Die inneren Einrichtungen der Fregatte entsprachen ihren nautischen Vorzügen. Ich war mit meiner Kabine sehr zufrieden; sie lag am hinteren Schiffsteil und stieß an das Offizierszimmer. »Wir sind hier wohl aufgehoben«, sagte ich zu Conseil.
»So gut, mit Erlaubnis meines Herrn, als der Einsiedler Bernhard in der Muschelschale.«
Ich überließ es Conseil, unsere Koffer gehörig zu ordnen, und begab mich wieder aufs Verdeck, um den Vorbereitungen zur Abfahrt zuzusehen.
In diesem Augenblick ließ Kommandant Farragut die letzten Taue lösen, welche die ›Abraham Lincoln‹ an den Kai fesselten. Also eine Viertelstunde Verspätung, und die Fregatte fuhr ohne mich ab, sodass ich diese außerordentliche, übernatürliche, unwahrscheinliche Expedition verfehlte, deren wahrheitsgetreue Erzählung doch vielleicht auf manche Ungläubige stoßen wird.

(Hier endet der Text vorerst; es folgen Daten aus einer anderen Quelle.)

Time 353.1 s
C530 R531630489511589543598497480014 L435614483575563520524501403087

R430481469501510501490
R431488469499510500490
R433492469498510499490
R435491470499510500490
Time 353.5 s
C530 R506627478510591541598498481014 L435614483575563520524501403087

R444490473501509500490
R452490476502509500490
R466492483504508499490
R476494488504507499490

Aber Kommandant Farragut wollte nicht einen Tag verlieren, nicht eine Stunde, um in das Meer zu kommen, wo das Tier verspürt worden war. Er ließ seinen Ingenieur kommen.

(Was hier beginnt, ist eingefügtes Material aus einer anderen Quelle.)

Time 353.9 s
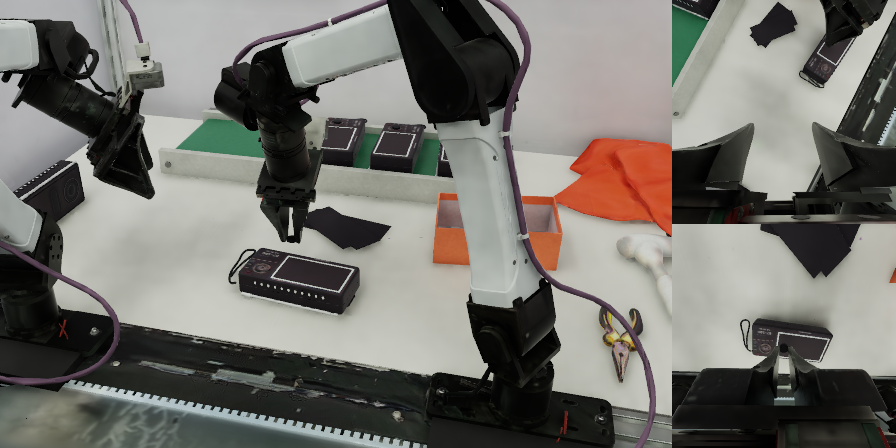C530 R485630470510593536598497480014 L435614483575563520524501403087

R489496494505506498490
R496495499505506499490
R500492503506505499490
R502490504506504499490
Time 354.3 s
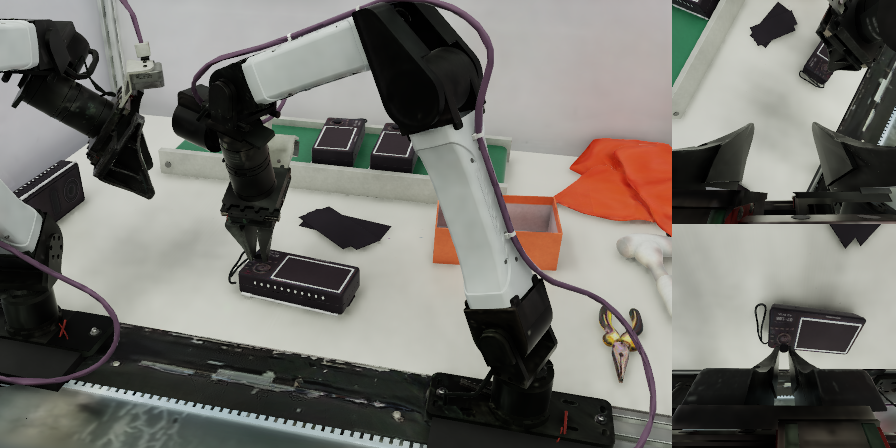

»Haben wir gehörig Dampf?«, fragte er ihn.
»Ja, mein Herr«, erwiderte der Ingenieur.
»Go head«, rief Kommandant Farragut.
Auf diesen Befehl, der vermittels eines Apparats mit verdichteter Luft zur Maschine befördert wurde, setzten die Maschinenleute das Rad in Bewegung. Der Dampf zischte, indem er in die Behälter drang. Die langen horizontalen Stempel dröhnten und trieben die Stangen der Welle.
Mit zunehmender Schnelligkeit wurden die Wellen von der Schraube geschlagen, und die ›Abraham Lincoln‹ bewegte sich majestätisch inmitten von hundert Fähren und Tendern (kleine Dampfboote zur Bedienung der großen Steamer) voll Zuschauer, die ihr das Geleit gaben.

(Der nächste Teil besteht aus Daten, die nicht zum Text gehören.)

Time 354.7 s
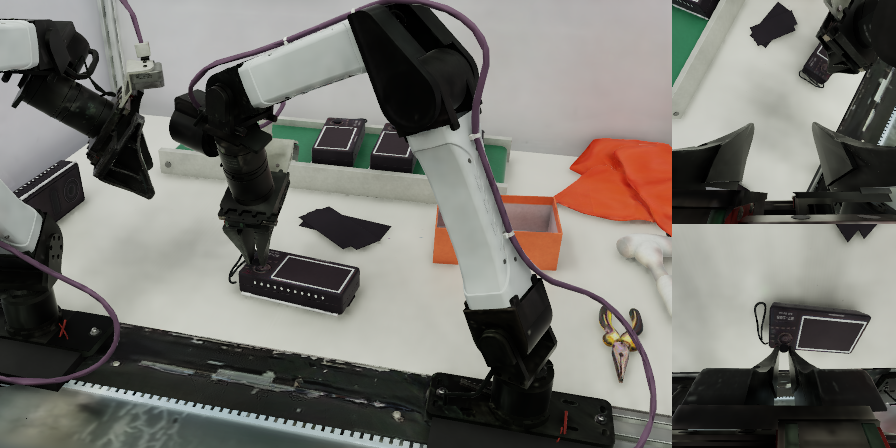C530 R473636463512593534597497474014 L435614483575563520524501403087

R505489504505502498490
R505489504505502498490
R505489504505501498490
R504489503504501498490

Die Kais zu Brooklyn und der ganze Teil von New York, der an das östliche Ufer stößt, waren mit Neugierigen bedeckt. Drei Hurras nacheinander hörte man aus der Brust von einer halben Million erschallen. Tausende von Taschentüchern über der dichten Volksmasse geschwenkt, begrüßten die ›Abraham Lincoln‹, bis sie in die Gewässer des Hudson, an der Spitze der langen Halbinsel, gelangte, die New York bildet.
Darauf fuhr die Fregatte in der Richtung von New Jersey an dem wunderschönen rechten, ganz mit Landhäusern bedeckten Ufer des Flusses zwischen den Forts durch, die sie mit ihren größten Kanonen begrüßten.
Die ›Abraham Lincoln‹ erwiderte den Gruß durch dreimaliges Aufziehen der amerikanischen Flagge mit ihren 39 an der Spitze des Hintermastes glänzenden Sternen; hierauf änderte er seinen Lauf, um das mit Baken versehene Fahrwasser in der inneren durch die Spitze Sandy Hook gebildeten Bai zu gewinnen, und fuhr längs dieser sandigen Erdzunge, wo Tausende von Zuschauern ihn nochmals begrüßten.
Das Geleit der Boote und Tender verließ die Fregatte erst auf der Höhe des Leuchtboots, dessen zwei Feuer die Einfahrt in das Seegatt von New York bezeichnen.
Schlag 3 stieg der Lotse in sein Boot und fuhr zu der kleinen Goélette, die ihn unterm Wind erwartete. Die Feuer wurden geschürt, die Schraube schlug rascher die Wellen; die Fregatte strich längs der gelben niedrigen Küste von Long Island, und um 8 Uhr abends, nachdem sie die Feuer von Fire Island nordwestlich aus dem Gesicht verloren, lief sie mit voller Dampfkraft in die dunklen Wasser des Atlantiks.